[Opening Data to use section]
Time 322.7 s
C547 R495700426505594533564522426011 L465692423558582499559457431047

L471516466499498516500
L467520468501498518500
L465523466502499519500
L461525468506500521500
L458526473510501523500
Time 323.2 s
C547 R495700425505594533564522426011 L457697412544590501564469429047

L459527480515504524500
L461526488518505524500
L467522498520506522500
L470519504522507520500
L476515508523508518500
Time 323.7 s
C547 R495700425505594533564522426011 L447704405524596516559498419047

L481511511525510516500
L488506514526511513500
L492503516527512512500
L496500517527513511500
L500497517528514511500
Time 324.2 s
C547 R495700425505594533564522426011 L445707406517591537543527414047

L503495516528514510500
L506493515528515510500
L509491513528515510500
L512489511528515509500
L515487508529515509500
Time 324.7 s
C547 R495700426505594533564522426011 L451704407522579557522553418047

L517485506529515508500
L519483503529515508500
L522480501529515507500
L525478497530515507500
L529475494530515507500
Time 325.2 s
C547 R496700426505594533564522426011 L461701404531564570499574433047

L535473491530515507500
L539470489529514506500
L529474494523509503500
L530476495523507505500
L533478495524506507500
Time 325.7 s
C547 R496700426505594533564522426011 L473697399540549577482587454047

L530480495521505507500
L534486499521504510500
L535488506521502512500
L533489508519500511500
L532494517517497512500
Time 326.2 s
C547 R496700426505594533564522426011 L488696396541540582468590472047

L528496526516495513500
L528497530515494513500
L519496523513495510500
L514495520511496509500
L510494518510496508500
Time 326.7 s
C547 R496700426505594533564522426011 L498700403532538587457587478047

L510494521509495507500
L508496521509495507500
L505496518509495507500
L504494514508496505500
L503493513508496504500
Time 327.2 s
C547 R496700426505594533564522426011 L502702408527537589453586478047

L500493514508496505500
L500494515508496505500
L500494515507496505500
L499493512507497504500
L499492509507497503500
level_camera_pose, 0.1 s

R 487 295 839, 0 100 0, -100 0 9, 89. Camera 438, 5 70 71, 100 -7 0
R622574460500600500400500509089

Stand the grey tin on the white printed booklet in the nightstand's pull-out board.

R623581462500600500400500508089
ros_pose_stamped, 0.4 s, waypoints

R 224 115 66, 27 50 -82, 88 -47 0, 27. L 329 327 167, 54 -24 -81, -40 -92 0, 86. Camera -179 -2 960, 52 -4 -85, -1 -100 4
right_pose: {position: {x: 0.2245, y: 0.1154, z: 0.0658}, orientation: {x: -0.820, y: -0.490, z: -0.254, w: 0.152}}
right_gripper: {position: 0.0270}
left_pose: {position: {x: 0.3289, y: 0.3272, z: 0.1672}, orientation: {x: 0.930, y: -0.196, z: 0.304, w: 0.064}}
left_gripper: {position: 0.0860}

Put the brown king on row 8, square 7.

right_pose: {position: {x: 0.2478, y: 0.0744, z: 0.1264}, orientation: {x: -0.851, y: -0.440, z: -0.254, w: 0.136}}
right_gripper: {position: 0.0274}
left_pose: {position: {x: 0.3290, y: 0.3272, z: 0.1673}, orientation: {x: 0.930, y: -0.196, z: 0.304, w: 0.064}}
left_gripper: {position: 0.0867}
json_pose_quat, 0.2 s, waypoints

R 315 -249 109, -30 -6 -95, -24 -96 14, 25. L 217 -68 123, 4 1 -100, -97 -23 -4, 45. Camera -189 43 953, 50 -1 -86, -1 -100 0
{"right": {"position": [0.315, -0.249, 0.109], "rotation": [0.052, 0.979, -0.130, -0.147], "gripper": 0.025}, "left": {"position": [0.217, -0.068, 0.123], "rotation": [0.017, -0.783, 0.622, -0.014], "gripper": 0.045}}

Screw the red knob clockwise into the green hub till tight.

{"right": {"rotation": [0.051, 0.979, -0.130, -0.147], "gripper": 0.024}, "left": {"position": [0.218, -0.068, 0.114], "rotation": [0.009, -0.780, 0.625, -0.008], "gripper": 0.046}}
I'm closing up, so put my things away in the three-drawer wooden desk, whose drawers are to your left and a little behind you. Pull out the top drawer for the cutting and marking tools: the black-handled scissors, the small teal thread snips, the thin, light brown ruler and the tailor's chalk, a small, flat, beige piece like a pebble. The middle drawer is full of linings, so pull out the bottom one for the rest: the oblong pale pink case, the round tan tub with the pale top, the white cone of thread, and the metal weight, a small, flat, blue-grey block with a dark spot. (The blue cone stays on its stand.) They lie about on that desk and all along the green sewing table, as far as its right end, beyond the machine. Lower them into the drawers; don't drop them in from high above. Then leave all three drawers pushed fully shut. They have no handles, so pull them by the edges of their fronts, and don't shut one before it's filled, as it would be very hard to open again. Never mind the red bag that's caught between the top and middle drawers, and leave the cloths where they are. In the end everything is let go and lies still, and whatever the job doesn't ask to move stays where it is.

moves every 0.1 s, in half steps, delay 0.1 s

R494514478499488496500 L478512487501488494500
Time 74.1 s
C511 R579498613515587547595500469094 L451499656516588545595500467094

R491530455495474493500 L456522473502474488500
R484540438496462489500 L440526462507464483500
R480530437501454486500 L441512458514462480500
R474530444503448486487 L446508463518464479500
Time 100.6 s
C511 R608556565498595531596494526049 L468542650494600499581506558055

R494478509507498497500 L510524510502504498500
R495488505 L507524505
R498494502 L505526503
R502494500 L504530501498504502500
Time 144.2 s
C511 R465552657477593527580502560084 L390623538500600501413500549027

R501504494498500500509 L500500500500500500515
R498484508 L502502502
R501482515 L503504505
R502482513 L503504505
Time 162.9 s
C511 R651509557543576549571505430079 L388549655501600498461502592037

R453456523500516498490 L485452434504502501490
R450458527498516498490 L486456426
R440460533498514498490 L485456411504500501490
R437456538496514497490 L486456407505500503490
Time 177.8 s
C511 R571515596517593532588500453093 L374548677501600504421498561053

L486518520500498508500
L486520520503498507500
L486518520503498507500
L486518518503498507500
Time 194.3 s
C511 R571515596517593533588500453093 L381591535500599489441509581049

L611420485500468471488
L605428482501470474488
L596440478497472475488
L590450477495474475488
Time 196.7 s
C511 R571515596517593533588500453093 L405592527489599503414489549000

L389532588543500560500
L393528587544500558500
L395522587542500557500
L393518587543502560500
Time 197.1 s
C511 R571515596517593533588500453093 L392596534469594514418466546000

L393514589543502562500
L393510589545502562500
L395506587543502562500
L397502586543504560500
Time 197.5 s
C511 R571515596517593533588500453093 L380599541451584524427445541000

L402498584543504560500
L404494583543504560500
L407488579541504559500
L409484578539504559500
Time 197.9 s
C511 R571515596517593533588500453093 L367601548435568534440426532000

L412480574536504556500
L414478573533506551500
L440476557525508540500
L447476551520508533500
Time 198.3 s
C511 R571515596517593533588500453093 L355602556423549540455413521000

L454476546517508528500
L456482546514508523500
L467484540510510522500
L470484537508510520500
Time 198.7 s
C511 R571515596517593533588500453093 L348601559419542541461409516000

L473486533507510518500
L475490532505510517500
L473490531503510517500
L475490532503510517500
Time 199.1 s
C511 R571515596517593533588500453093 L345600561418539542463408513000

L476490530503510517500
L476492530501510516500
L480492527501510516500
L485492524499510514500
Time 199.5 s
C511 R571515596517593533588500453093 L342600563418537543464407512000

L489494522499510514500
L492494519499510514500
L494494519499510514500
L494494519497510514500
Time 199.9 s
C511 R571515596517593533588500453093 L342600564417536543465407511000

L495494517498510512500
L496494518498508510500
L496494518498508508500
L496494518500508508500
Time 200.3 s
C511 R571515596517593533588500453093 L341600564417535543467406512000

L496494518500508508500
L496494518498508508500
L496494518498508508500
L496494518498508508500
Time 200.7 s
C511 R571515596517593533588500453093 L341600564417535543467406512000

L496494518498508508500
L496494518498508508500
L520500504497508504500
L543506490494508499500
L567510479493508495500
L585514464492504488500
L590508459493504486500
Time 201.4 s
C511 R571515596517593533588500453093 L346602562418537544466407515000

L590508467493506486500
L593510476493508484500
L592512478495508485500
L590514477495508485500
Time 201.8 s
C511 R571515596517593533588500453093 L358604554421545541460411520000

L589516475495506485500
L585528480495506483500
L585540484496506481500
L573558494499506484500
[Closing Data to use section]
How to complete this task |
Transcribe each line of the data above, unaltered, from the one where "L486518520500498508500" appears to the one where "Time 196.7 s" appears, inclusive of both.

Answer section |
L486518520500498508500
L486520520503498507500
L486518520503498507500
L486518518503498507500
Time 194.3 s
C511 R571515596517593533588500453093 L381591535500599489441509581049

L611420485500468471488
L605428482501470474488
L596440478497472475488
L590450477495474475488
Time 196.7 s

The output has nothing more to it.